Tally markers should be used where there are many observations to reduce the number of mistakes and render tabulation simpler. Three columns are drawn using the tally marks system. Write runs in the first section, tally points in the second column, and the number of teams in the third column. Tally marks are held in five-count groups. To make a group of five, trace the fifth tally line diagonally over the first four.

The usage of intuitive charts to easily interpret and simplify data sets is referred to as graphical representation. Data is ingested into data software’s graphical image and described by a series of markers – such as bars on a bar chart, lines on a line map, or slices on a pie chart – from which consumers can obtain more information than by numerical analysis alone.

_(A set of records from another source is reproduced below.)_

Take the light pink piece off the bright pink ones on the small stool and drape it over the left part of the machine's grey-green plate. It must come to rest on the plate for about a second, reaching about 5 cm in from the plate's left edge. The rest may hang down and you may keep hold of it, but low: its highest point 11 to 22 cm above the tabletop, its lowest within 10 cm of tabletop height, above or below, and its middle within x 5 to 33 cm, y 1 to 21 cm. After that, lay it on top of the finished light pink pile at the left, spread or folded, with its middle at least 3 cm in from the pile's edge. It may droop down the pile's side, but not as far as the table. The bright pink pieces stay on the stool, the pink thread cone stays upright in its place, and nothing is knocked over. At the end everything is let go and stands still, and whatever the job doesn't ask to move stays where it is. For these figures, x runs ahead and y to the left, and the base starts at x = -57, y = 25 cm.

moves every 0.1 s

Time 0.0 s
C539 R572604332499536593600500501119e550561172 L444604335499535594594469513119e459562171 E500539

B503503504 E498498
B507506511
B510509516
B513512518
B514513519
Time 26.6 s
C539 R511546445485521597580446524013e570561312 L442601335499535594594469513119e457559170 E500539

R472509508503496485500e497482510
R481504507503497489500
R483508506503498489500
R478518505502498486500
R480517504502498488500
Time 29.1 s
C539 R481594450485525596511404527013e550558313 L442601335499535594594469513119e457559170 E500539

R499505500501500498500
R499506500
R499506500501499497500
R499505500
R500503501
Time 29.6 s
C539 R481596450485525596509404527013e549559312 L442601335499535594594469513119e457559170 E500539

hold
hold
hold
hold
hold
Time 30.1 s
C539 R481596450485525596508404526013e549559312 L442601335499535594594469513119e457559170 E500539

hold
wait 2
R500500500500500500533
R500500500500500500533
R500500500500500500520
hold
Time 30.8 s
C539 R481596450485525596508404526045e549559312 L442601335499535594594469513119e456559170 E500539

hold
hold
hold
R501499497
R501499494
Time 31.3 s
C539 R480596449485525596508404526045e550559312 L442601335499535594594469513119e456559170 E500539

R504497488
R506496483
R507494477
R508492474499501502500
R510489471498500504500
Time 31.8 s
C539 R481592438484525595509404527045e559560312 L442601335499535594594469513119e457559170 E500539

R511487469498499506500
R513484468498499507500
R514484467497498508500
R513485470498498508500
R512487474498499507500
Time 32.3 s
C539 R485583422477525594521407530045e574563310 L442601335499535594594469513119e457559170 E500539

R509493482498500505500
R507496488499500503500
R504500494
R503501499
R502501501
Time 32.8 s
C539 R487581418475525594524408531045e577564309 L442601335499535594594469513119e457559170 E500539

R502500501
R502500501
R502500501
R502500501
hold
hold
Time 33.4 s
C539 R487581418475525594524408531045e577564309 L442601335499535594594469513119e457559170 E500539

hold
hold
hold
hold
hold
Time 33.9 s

Representational diagrams may help forecast and make smarter evidence-driven judgments by illustrating general behaviour and highlighting phenomena, anomalies, and interactions between data points that would otherwise go unnoticed. The form of evidence investigated would determine the kinds of representational graphics used.

The most common and well-known indicator of central tendency is the mean (or average).

The median is the score that falls in the centre of a series of data grouped according to magnitude.

Mean = sum of all observations/no. of observations

Median = {(n+1)/2}th term

In this chapter, we learned about the basics of data handling. We can further use this knowledge to assess the collection of data to examine a hypothesis.

  1. What are the four different types of data?
    There are four types of data measurement measures in statistics: nominal, ordinal, interval, and ratio.
  2. What does the data handling process entail?
    During and after completing a research project, data handling is the process of making sure that research data is stored, archived, or disposed of safely and securely.
  3. What is the difference between the two types of data?
    Quantitative and qualitative data are the two main categories of data, and both are equally relevant.
  4. What does mean in data handling indicate?
    The sum of the data divided by the total number of data is the mean of a set of numbers, known as the average.
  5. In terms of data handling, what is the median?
    Sort the data points in ascending order from smallest to highest. The median is the middle data point in the list if the number of data points is odd. The median is the average of the two middle data points in the list if the number of data points is even.